Rz. 57
Eine güterrechtliche Auseinandersetzung kann mit der Rechtshängigkeit der Scheidung gem. § 85 finnisches Ehegesetz verlangt werden. Fristen zur tatsächlichen Durchführung der Auseinandersetzung gibt es nicht. Die Rechtshängigkeit des Scheidungsverfahrens bildet dabei zeitlich eine Zäsur. Danach erworbenes Vermögen fällt nicht mehr in den Ausgleich. Im Gegensatz zum deutschen Zugewinnausgleich kennt das finnische Recht kein sog. Anfangsvermögen. Vielmehr fällt grundsätzlich das gesamte Vermögen der Ehepartner unter das Ehegattenanteilsrecht, sofern es sich nicht um Vorbehaltsgut handelt, das durch Ehevertrag ausgeschlossen wurde oder bei dessen Erbschaft oder Schenkung explizit das Ehegattenanteilsrecht ausgeschlossen worden ist (vgl. Rdn 25).
Rz. 58
Im güterrechtlichen Ausgleichsverfahren wird zunächst geklärt, wie das Vermögen den beiden Ehegatten zuzuordnen ist. Nach Ausgleich der Verbindlichkeiten wird das Vermögen, an dem ein Ehegattenanteilsrecht besteht, addiert.

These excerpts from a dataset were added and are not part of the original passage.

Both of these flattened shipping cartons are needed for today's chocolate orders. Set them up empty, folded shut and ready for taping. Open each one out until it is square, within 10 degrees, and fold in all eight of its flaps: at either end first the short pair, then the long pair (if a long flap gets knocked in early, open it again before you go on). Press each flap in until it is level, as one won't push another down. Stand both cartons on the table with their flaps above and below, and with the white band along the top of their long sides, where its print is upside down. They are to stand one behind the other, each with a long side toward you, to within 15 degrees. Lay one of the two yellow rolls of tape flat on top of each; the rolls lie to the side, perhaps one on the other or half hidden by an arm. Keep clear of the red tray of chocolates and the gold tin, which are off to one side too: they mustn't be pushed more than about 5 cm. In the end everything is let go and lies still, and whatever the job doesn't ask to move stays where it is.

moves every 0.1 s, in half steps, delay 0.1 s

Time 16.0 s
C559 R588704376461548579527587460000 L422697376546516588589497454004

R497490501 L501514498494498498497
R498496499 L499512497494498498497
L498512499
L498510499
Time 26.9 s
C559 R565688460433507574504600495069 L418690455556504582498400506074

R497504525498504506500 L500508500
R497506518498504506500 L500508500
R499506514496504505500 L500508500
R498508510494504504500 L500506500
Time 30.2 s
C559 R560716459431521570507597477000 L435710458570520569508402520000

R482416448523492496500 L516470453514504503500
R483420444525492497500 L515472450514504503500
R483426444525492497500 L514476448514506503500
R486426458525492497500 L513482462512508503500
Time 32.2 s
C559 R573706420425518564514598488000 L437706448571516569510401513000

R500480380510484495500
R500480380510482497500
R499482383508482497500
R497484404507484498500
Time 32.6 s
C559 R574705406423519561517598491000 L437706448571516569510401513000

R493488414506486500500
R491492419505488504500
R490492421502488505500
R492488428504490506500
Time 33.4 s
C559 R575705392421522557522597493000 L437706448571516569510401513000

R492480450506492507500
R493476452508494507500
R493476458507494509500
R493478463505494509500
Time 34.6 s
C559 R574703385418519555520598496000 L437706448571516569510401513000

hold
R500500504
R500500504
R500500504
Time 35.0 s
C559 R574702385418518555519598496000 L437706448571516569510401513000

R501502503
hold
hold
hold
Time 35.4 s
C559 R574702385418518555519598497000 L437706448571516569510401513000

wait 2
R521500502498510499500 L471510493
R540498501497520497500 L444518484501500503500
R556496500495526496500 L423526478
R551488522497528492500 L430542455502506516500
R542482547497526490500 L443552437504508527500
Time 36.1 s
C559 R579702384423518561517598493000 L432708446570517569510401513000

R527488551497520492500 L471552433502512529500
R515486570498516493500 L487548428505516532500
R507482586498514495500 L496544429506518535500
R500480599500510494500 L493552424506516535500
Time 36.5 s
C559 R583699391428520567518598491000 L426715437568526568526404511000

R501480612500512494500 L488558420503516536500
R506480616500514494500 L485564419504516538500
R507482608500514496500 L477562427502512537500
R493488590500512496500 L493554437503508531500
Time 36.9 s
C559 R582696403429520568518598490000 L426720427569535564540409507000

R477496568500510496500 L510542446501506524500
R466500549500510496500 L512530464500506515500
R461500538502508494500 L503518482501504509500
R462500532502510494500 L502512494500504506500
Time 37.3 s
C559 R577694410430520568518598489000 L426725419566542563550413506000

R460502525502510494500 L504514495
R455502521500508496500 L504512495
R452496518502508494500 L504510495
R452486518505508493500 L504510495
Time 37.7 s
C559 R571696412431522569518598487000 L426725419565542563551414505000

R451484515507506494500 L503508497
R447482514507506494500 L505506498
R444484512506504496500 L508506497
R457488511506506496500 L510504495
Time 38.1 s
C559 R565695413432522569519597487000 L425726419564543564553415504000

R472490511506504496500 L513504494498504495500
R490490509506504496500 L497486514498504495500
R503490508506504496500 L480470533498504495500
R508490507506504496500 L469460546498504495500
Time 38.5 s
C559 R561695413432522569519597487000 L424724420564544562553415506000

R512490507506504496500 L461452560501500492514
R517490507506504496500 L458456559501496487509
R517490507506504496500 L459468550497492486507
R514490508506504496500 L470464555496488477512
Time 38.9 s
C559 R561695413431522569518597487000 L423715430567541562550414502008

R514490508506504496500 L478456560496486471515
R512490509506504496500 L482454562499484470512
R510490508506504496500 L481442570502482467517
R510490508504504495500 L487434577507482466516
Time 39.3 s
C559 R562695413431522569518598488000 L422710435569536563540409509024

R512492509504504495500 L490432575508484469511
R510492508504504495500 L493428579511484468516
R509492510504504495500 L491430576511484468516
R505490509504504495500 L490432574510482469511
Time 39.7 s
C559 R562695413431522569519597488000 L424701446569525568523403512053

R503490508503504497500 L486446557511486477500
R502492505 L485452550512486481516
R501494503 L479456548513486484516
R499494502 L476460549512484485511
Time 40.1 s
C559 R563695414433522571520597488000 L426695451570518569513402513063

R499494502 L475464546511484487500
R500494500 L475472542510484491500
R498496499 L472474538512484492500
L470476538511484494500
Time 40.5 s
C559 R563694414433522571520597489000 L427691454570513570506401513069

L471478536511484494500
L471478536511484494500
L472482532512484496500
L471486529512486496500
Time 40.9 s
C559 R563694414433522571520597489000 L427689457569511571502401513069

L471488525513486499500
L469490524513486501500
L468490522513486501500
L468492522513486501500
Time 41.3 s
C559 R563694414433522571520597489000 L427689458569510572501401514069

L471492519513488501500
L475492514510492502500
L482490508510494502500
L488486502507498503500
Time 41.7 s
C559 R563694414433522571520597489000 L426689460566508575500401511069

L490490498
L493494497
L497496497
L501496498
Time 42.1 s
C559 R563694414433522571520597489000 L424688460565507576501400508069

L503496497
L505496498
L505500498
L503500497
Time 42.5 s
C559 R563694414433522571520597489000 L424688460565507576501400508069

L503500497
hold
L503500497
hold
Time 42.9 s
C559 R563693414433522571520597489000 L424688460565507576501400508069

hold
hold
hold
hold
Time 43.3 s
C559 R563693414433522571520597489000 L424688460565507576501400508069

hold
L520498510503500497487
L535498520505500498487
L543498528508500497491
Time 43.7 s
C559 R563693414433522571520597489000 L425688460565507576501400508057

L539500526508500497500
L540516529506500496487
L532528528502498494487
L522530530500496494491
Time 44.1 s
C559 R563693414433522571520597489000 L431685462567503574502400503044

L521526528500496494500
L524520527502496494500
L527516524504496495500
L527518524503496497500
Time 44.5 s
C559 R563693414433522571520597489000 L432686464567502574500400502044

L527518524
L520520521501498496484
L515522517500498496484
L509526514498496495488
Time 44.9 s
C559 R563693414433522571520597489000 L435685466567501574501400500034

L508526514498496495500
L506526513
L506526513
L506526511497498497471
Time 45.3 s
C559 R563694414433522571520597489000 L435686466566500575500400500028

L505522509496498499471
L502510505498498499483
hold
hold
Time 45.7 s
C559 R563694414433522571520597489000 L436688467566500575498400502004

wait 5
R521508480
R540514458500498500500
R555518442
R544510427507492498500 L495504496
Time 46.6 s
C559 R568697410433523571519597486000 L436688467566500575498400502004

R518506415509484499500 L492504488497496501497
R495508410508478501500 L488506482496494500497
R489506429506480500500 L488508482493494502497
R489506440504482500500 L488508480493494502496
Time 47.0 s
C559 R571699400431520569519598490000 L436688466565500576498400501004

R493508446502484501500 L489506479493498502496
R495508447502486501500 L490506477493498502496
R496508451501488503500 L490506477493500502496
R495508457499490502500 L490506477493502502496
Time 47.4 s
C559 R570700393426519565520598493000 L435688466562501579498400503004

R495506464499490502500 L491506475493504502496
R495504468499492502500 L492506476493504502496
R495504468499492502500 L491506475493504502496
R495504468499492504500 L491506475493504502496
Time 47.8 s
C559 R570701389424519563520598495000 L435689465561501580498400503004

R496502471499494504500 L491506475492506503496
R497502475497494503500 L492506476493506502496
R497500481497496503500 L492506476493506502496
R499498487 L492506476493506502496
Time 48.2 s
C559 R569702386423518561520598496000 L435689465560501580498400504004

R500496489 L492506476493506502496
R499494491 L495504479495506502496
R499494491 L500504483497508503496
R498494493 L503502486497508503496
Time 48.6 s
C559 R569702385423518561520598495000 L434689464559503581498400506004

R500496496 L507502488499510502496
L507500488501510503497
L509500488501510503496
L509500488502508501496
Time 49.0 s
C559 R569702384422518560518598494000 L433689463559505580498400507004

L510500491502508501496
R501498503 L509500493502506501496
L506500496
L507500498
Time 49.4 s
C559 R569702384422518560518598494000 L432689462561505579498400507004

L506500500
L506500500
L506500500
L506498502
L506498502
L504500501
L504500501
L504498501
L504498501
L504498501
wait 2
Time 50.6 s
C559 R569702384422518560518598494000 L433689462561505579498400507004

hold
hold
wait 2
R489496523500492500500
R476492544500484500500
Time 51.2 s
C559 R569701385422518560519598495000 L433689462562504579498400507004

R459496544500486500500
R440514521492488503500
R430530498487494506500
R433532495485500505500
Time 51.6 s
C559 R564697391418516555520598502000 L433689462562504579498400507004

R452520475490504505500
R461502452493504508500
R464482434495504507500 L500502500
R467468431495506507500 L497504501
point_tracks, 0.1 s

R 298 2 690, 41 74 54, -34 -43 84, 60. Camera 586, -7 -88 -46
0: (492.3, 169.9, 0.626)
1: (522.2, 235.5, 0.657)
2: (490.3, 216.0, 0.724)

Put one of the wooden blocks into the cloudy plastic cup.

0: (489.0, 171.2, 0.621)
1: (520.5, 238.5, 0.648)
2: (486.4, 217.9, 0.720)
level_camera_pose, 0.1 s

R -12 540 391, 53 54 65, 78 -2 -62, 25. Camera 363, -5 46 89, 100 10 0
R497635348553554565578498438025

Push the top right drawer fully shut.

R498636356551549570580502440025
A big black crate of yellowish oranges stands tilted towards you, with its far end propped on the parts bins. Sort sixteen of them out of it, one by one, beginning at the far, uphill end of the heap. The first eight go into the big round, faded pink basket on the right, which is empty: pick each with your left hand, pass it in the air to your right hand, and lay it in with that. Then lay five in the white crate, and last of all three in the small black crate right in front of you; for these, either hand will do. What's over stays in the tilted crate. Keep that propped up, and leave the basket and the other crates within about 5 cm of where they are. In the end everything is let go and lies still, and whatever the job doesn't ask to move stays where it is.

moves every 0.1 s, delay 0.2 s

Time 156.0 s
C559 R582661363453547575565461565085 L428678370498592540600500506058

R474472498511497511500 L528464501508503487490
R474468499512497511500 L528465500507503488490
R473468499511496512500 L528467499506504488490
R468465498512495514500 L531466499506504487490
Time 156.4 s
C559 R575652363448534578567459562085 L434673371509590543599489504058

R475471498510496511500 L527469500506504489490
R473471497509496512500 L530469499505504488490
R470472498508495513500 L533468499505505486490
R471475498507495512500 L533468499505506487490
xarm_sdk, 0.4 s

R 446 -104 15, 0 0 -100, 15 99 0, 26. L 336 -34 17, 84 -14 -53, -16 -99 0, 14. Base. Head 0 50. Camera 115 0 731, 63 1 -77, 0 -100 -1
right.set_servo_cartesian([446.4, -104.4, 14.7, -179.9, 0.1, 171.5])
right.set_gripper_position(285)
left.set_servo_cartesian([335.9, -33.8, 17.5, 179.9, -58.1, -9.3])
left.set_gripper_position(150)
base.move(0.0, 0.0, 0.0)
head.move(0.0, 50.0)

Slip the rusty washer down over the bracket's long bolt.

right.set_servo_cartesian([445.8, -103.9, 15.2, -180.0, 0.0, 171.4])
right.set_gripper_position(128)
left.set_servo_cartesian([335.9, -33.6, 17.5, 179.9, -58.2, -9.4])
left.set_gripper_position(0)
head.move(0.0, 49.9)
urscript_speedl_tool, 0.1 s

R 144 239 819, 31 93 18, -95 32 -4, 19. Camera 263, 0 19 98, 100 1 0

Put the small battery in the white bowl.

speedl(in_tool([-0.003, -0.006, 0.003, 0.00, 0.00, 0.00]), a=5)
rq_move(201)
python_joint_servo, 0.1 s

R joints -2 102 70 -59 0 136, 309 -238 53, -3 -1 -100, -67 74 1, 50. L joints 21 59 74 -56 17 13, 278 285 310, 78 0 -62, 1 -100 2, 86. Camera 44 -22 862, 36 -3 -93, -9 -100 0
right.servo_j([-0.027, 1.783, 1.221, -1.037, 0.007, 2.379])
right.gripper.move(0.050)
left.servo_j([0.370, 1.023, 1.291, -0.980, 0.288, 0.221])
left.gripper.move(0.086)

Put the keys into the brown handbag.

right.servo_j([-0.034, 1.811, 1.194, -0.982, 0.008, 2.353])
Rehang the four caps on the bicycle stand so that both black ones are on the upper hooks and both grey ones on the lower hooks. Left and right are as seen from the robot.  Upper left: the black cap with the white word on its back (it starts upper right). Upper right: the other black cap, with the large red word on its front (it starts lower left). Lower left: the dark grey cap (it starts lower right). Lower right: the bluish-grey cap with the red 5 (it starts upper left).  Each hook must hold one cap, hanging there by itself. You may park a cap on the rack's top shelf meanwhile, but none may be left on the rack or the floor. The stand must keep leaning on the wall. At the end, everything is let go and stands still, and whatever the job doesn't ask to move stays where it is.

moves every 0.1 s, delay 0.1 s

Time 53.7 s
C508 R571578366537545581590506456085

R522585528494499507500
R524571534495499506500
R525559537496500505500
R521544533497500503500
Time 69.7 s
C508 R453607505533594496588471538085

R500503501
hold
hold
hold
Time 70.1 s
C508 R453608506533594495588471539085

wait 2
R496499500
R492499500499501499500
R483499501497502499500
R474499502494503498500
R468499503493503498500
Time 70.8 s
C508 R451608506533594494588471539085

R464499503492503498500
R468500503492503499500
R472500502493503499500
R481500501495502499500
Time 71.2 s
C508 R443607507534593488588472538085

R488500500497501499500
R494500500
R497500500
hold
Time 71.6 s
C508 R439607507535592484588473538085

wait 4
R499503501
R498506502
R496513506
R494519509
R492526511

Dem Ehegatten mit dem geringeren Vermögen erwächst hieraus ein Ausgleichsanspruch (tasinko). Der Ausgleich erfolgt nach Wahl des Ausgleichspflichtigen durch Übereignung einzelner Vermögensgegenstände, deren Wert im Ausgleichverfahren festgesetzt wurde, oder durch eine Geldzahlung. Für den Fall der Überschuldung einer der Parteien wird sein Vermögen mit Null angesetzt. Das Ausgleichsverfahren kann von den Parteien selbst durchgeführt werden oder auf Antrag durch einen gerichtlich bestellten Teilungsbeauftragten. Es gelten hinsichtlich des Teilungsbeauftragten die im finnischen Erbrechtsgesetz getroffenen Regelungen. Führen die Parteien das Ausgleichsverfahren ohne Teilungsbeauftragten durch, besteht Schriftformerfordernis, wonach der Auseinandersetzungsvertrag von beiden Parteien sowie zwei Zeugen zu unterzeichnen ist, § 98 AL, Kap. 23 § 9 finnisches Erbrechtsgesetz. Inhaltlich besteht jedoch Vertragsfreiheit. Der Inhalt kann daher auch sehr allgemein gehalten sein. Wird Vermögen übertragen, sollte dies zu Dokumentationszwecken detailliert festgehalten werden, insbesondere bei Immobilien, da dies für die Änderung im Grundbuch benötigt wird.
Rz. 59
Der Teilungsbeauftragte versucht, im Konsens mit den Parteien eine einvernehmliche Aufteilung zu erreichen. Sollte dies nicht möglich sein, erstellt der Teilungsbeauftragte den Auseinandersetzungsvertrag nach den gesetzlichen Vorschriften. Die Parteien können den Vertrag dann binnen sechs Monaten anfechten. In diesem Fall entscheidet das Gericht über den letztendlich vorzunehmenden Ausgleich. Die Parteien haben dabei die Möglichkeit, das Verfahren teuer zu gestalten und es auch erheblich in die Länge zu ziehen.
Rz. 60
Nach dem finnischen Ehegüterrecht unterfällt sämtliches Vermögen dem Ehegattenanteilsrecht, sofern es sich nicht um Vorbehaltsgut handelt. Damit wird auch das in die Ehe eingebrachte Vermögen vollständig einbezogen. Dies führt gerade bei Scheidungen nach nur kurzer Ehedauer zu unbilligen Ergebnissen, da der vermögendere Ehegatte durch den Ausgleich unverhältnismäßig stark belastet wird. Im Jahr 1987 wurde daher mit § 103b AL die Möglichkeit der Anpassung des Ergebnisses in das finnische Ehegesetz eingefügt. Eine Anpassung kann danach vorgenommen werden, wenn das Ergebnis des Ausgleichsverfahrens unbillig wäre oder einer der Ehegatten ohne Grund einen wirtschaftlichen Vorteil erlangen würde. Bei der Beurteilung sind insbesondere die Dauer der Erwerbstätigkeit während der Ehe sowie damit in Zusammenhang stehende Fakten zu berücksichtigen. Die Schuldfrage ist in diesem Zusammenhang nicht zu berücksichtigen, da das Schuldprinzip im finnischen Eherecht abgeschafft worden ist (siehe Rdn 45).